– Тебе самому тогда сколько было? – поинтересовался Петр Иванович.
– Двадцать.
– И что, вы там вдвоем были?
– Да. То есть нет конечно, еще вольнонаемные из местных. Вообще-то работа по наблюдению на двоих рассчитана, больше и не надо. Вы лучше не перебивайте, а то я так никогда до сути не доберусь.
– Молчим, молчим! – замахал руками Сергей Маркович. Он раскупорил бутылку коньяка и начал разливать по стаканам. На сей раз присоединился и Петр Иванович, благо водка у него кончилась.
– Пил он, кстати, немного. Работа уж очень тяжелая была. Иногда, верите, просто руки опускались, такая тоска брала по вечерам! Сидишь, бывало, костерок дымит, догорает, вокруг глухой лес на десятки километров, и одно у тебя развлечение – гадать, наведается ночью Михайло Потапыч в гости или нет. Но, что бы там ни было, а вылезешь утречком из палатки: тихо так вокруг, серый туман ползет между сопками, а на востоке небо еще чуть только розовеет. Водички холодненькой пару ведер на себя выльешь – мигом вся хандра улетучивалась. Потом каши с тушенкой навернешь, и жизнь прекрасной становится.
Когда совсем рассветало, мы работать начинали. Тут у Грехова особый ритуал имелся. Первым делом запрокидывал голову и долго глядел в небо. «А что, – говорил он мне, – вы как думаете, молодой человек, повезет нам сегодня?» – «Обязательно повезет! – отвечал я, – не может такого быть, чтобы нам не повезло». – «Ну-ну!» – бурчал он и лез в палатку за инструментом. У нас был универсальный цейссовский теодолит, вещь очень дорогая и сложная. Грехов доставал прибор из большого, обитого изнутри синим бархатом футляра, разбирал его, тщательно протирал линзы замшей, вновь собирал и прятал в футляр, который в свою очередь засовывал в рюкзак. Постояв еще минутку и собравшись с духом, он с моей помощью, кряхтя, взваливал пудовый груз на спину, и мы лезли по хлипким, трясущимся стремянкам наверх. Я – впереди, он, багровый от натуги, следом. Много раз я просил его доверить подъем инструмента мне и всегда получал отказ. После каждого пролета он отдыхал, тяжело, хрипло дыша. Наконец добирались до верхней площадки – такого маленького, огороженного перилами помоста. Посередине его торец бревна, обтесанный пирамидкой. Грехов устанавливал теодолит точно над этой пирамидкой, вновь протирал оптику, на сей раз только снаружи, и выводил на ноль пузырьки уровней. После этого практически дышать нельзя было – чуть шевельнешься, и всё – насмарку. Я осторожно надевал накомарник, перчатки и устраивался с журналом на пустом футляре. У Грехова на голове была лишь брезентовая шапочка, чтобы спрятать уши, а руки и лицо оставались открытыми. «Готовы, Женя?» – спрашивал он. «Да», – отвечал я. «Ну, так с богом, начинаю с Белого Медведя», – сообщал он и поворачивал трубку в направлении далекой сопки. Так и вижу, как он щурит левый глаз, приближает, не касаясь, к окуляру правый, одновременно вращая кончиками пальцев винты регулировок. «Пишите: горизонтальный – двенадцать градусов, тридцать пять минут, семнадцать секунд; вертикальный и т.д.…» Я повторял вслух каждое слово и заносил цифры в графы журнала.
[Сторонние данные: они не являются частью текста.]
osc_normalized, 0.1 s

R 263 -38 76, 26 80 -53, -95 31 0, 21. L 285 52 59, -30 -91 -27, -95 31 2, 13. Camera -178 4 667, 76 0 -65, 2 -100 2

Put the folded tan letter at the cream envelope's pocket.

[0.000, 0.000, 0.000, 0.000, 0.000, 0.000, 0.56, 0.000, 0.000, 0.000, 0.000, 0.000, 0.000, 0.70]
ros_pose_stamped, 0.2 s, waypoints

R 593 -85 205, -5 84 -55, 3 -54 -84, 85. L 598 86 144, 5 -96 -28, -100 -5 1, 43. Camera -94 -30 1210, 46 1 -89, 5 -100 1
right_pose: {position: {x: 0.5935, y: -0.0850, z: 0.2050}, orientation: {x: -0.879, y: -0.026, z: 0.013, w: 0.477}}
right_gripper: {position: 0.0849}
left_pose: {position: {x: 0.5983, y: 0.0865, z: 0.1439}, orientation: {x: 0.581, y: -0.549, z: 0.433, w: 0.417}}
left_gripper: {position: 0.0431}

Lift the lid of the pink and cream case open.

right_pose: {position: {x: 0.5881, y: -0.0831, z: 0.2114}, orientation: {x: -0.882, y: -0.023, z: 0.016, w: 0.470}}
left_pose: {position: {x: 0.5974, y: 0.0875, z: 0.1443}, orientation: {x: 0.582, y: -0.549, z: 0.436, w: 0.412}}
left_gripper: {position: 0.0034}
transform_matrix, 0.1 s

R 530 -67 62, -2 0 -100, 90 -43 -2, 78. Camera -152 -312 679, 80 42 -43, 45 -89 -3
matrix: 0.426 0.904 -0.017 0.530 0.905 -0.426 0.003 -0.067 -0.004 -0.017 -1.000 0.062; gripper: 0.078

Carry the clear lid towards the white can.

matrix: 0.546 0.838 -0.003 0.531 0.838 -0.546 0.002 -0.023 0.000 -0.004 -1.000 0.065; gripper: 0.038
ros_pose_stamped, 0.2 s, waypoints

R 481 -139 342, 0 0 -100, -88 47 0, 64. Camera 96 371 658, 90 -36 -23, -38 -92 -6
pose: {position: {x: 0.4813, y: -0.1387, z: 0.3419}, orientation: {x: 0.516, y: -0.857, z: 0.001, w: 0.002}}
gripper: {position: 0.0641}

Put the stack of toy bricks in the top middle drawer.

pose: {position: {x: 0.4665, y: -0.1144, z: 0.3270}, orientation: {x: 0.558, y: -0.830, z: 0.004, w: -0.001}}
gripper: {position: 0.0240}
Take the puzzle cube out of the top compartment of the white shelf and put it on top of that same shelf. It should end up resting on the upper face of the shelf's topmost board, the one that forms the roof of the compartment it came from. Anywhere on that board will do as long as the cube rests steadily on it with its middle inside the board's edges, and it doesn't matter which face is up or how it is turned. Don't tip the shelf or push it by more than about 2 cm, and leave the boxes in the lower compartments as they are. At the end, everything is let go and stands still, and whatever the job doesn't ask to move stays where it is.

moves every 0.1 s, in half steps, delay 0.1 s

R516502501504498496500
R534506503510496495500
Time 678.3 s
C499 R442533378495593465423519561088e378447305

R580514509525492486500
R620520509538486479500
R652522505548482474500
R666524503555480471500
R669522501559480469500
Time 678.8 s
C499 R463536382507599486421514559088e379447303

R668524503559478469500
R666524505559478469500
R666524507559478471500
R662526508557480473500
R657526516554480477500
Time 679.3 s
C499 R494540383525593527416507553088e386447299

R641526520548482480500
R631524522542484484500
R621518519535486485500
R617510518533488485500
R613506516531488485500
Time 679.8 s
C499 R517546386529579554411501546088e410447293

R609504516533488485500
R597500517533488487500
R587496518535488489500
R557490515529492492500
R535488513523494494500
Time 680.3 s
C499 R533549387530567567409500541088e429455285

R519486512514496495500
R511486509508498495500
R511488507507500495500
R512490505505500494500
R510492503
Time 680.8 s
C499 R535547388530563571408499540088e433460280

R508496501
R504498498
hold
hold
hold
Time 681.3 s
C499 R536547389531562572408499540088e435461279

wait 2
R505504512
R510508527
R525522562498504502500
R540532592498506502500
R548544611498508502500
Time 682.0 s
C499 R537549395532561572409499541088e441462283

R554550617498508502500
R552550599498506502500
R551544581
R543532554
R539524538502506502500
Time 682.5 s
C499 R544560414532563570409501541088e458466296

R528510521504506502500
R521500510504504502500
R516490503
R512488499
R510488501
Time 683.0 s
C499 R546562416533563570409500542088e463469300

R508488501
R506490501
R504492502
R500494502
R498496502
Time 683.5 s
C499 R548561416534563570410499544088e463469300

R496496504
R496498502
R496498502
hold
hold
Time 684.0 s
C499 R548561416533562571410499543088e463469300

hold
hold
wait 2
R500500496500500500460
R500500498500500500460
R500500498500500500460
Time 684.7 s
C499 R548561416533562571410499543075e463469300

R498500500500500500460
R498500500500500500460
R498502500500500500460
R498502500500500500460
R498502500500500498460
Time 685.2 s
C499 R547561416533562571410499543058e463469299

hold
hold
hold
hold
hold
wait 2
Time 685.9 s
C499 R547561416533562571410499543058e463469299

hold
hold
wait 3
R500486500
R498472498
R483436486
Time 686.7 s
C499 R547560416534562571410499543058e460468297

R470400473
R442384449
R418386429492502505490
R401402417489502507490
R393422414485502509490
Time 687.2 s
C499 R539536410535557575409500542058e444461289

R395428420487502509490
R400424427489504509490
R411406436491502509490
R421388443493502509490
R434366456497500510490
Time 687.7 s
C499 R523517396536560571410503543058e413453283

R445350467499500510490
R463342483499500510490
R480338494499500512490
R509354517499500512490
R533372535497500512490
Вначале всегда небо было темно-голубым, а воздух – кристальным. Еще не нагретый, он был неподвижен, что позволяло засекать флажки на тридцати километрах. В такие моменты на лице Грехова появлялась нежная улыбка. За день следовало отнаблюдать восемнадцать направлений, это четыреста тридцать два горизонтальных отсчета и столько же вертикальных. Если считать по минуте на каждую пару, выходит свыше семи часов непрерывной, до невозможности аккуратной работы. А работал он ювелирно. Его худые пальцы, как бабочки, порхали над алидадой и винтами. Да. В первый час все всегда шло восхитительно, а потом поднималось солнце и появлялся гнус.